Un contexto internacional en profunda transformación
Los cambios en el contexto internacional en el cual se desarrollan las
acciones orientadas a una mayor integración entre los países
latinoamericanos se están manifestando en torno de dos procesos
simultáneos que se observan hoy a escala global. Ambos tienen efectos
actuales y potenciales, tanto en el intercambio mundial de bienes y de
servicios como en las negociaciones comerciales internacionales, especialmente
en la actual Ronda de Doha dentro de la Organización Mundial del
Comercio (OMC). Estos efectos también se observan en relación
con las complejas negociaciones globales sobre el cambio climático
y, en particular, sobre sus consecuencias en el comercio mundial.
Si bien son dos procesos conectados entre sí, parecen requerir
diagnósticos y aproximaciones que pueden tener aspectos diferenciados
pero que, en todo caso, conviene que sean coordinados.

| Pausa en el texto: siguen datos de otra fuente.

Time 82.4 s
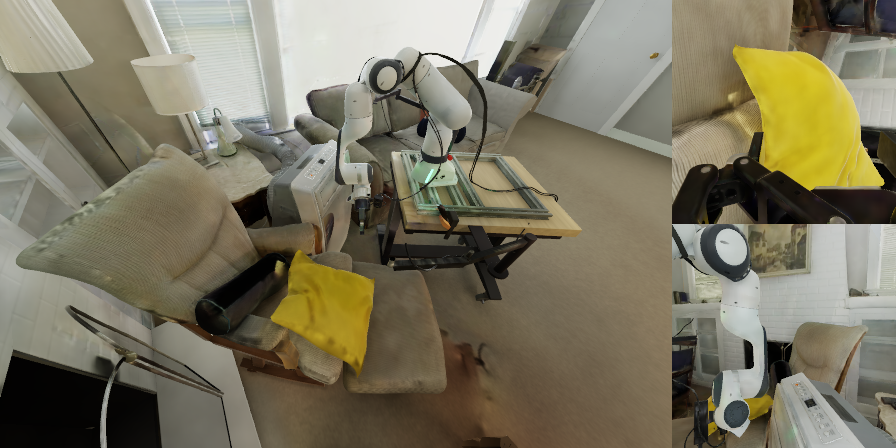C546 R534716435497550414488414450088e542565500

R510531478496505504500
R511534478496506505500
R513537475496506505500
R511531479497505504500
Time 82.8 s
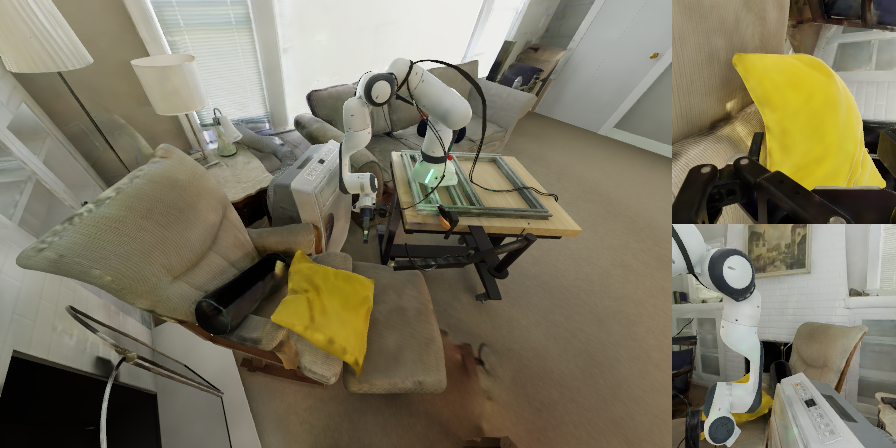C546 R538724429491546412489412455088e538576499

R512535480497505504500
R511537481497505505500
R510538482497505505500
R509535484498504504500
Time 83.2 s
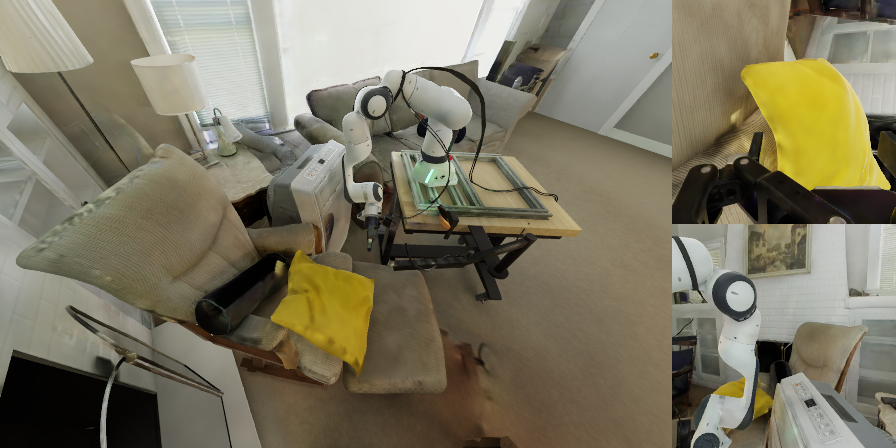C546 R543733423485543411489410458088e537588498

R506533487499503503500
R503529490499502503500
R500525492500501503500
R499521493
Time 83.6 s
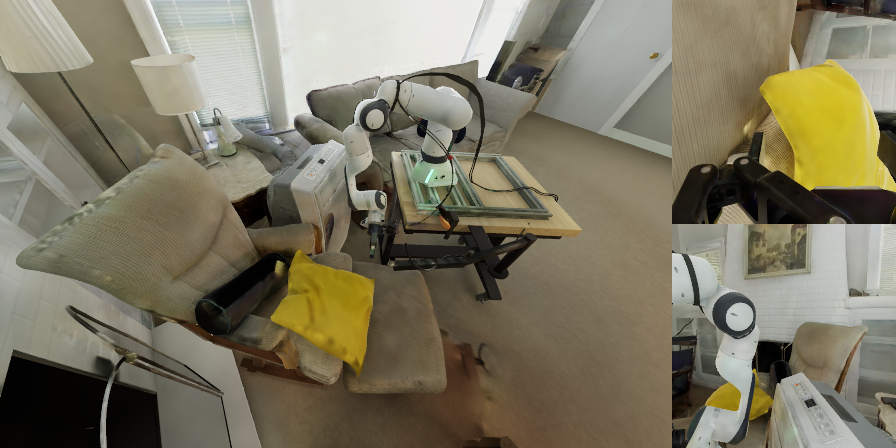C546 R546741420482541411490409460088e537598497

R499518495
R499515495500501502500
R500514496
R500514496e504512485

El primero de estos procesos es el de la crisis financiera y económica
global que empezó a ponerse en evidencia en especial a comienzos
del año 2008. Sus consecuencias afectan, entre otros, los niveles
de producción y consumo y los del comercio internacional de bienes
y de servicios. La caída de la actividad económica ha impactado
en el nivel de empleo y en el estado anímico de las poblaciones,
transmitiendo en algunos países los efectos de la crisis al plano
social y político. Y se sabe que, según sea la intensidad
de tales efectos, una crisis internacional puede generar problemas sistémicos
que afecten la estabilidad política de los países más
vulnerables. Ello a su vez puede tener efectos en cadena sobre otros países,
en particular de la misma región.
Se trata de un proceso con efectos inmediatos muy visibles y que requiere
de respuestas a corto plazo -en especial en el plano nacional, pero también
en el de la coordinación entre países a escala global y
regional-, precisamente por sus potenciales consecuencias sociales y políticas.
El otro proceso es el desplazamiento del poder relativo entre las naciones
(Zakaria, pp. 1-5), que tiene raíces muy profundas y se nutre de
la propia historia. Se trata de un fenómeno que se ha acelerado
en los últimos 20 años, y es probable que su pleno efecto
solo pueda ser observado a largo plazo y a veces a través de movimientos
poco perceptibles. Este proceso se refleja en el surgimiento de nuevos
prota-gonistas -países, empresas, consumidores, trabajadores- con
gravitación en la competencia económica global y en las
negociaciones comerciales internacionales. Como consecuencia de los cambios
que se están produciendo, la capacidad para captar y administrar
los efectos de la diversidad y la pluralidad cultural será, en
el futuro, uno de los factores fundamentales en el desarrollo de la estrategia
Internacional de los distintos protagonistas (Guillebaud, pp. 9-35 Y 363-391;
Maalouf, pp. 293-314).
El fenómeno de la diseminación del poder mundial no debería
sorprender, ya que algunos hechos históricos lo vienen anunciando
desde hace años. Un punto de inflexión lejano se encuentra
en la toma de conciencia sobre su poder relativo que empezaron a experimentar
los países en desarrollo productores de petróleo a partir
de 1973. Lo que sí podría ser preocupante es que, en sus
diagnósticos e intentos de encontrar respuestas, los países
del "viejo orden mundial" -que incluye a Estados Unidos y a
los restantes del ya antiguo G-7 - no demuestren que están asimilando
la profundidad de los cambios producidos en la distribución global
del poder.
Estamos entonces frente a una crisis sistémica mundial que recrea
la clásica tensión histórica entre orden y anarquía
en las relaciones internacionales (Bull, pp. 3-98; Hurrell, pp. 1-117).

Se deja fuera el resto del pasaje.